Bonus BioGroup announces today successful results of a preclinical feasibility study on developing a large single-unit vascularized (blood vessel-containing) live human bone graft that can be attached to patients’ large blood vessels by microsurgical suturing.


The vascularized bone graft is composed of a multicellular culture originating from fat tissue obtained from the patient and other biodegradable components. It is manufactured ex vivo (outside the human body) within one to four weeks, and is intended to encourage the incorporation of the graft with the host tissue by provision of improved blood flow and nutrients.


Over recent months, Bonus BioGroup performed a series of preclinical trials to evaluate the incorporation and performance of its manufactured blood vessels. Following anastomosis (surgical connection) of the artificial vessels to native vessels in an animal limb model, the newly anastomosed vessels displayed the desired biocompatible properties and maintained the animal’s normal motor activity. Follow-up revealed normal blood flow with no leakage at the anastomosis site. Next, the Company plans to evaluate the ability of its manufactured blood vessels to provide blood supply to large bone grafts upon transplantation and until the manufactured blood vessels are naturally absorbed and replaced by endogenous ones.
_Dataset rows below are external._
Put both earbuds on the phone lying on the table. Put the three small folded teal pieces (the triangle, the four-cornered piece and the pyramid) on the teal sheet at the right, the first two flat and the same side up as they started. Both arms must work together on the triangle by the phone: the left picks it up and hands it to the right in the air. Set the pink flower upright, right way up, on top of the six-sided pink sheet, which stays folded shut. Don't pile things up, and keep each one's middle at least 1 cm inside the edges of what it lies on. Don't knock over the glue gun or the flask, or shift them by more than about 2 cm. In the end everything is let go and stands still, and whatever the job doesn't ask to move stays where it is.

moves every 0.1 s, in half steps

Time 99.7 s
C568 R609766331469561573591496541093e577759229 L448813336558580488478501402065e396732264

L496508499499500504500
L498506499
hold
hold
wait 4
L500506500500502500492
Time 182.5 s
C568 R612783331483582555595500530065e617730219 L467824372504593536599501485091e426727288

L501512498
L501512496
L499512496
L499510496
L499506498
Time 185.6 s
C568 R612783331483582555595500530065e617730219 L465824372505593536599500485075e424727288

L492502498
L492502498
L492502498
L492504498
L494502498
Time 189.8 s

This study is inapplicable to clinical trials with the Company’s injectable bone graft, as the latter consists of a large number of micron-sized bone grafts and does not require attachment to a major blood vessel for integration with the existing bone tissue.
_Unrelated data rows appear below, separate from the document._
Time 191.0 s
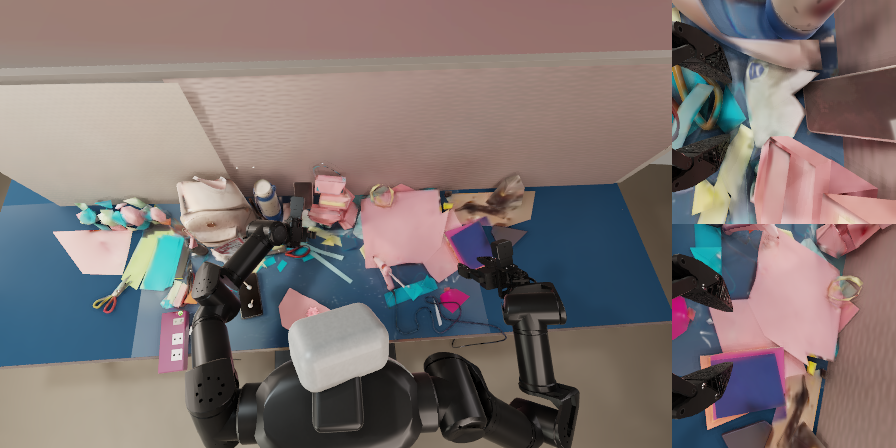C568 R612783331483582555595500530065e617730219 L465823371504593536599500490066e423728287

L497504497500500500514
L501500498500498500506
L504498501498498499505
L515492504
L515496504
The study takes place at the Company’s R&D center in MATAM Advanced Technology Park in Haifa and at the Surgical Wing of the Western Galilee Medical Center in Nahariya. It was awarded a grant by the Chief Scientist of the National Authority for Innovation, who reviewed its first year activities and approved support for its second year. This support will not be contingent upon payment of royalties and will be provided in addition to the Chief Scientist’s support of the Company’s R&D program.

 

Bonus BioGroup holds exclusive global rights to develop, manufacture and market large vascularized human bone grafts based on the aforementioned study, against payment of royalties to Technion Research and Development Foundation and the research institute at a rate totaling less than 3% of this product’s sales revenue.
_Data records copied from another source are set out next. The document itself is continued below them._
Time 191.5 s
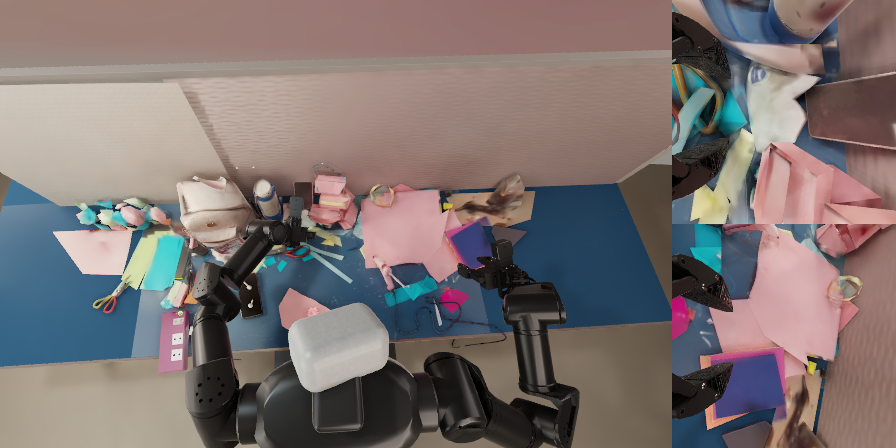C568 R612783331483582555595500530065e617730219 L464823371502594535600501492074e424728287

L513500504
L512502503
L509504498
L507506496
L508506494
Bonus BioGroup has so far developed two types of human live autologous bone grafts, which share common features: both are manufactured ex vivo, are grown on biodegradable scaffold carriers, consist of various cell types isolated from the patient's own fat sample, and are three-dimensional. However, they differ from one another in size and consistency:
1. The single-unit live bone graft is predesigned in shape and size to precisely match the missing bone tissue;
2. The injectable single-unit live bone graft consists of thousands of micro-grafts which integrate into and augment the patient's natural bone tissue, albeit possible shape complexities of the injection site. The injectability of this graft and its ability to carry an unlimited number of micro-grafts facilitate the surgical intervention.


The injectable bone graft is transported from the Company's manufacturing facility to the medical center performing the transplantation in a ready-to-use syringe. The injectable modality may prove a great benefit to the medical system as well as to patients since the simplified intervention requires fewer medical staff and equipment and the rehabilitation process experienced by patients is significantly hastened.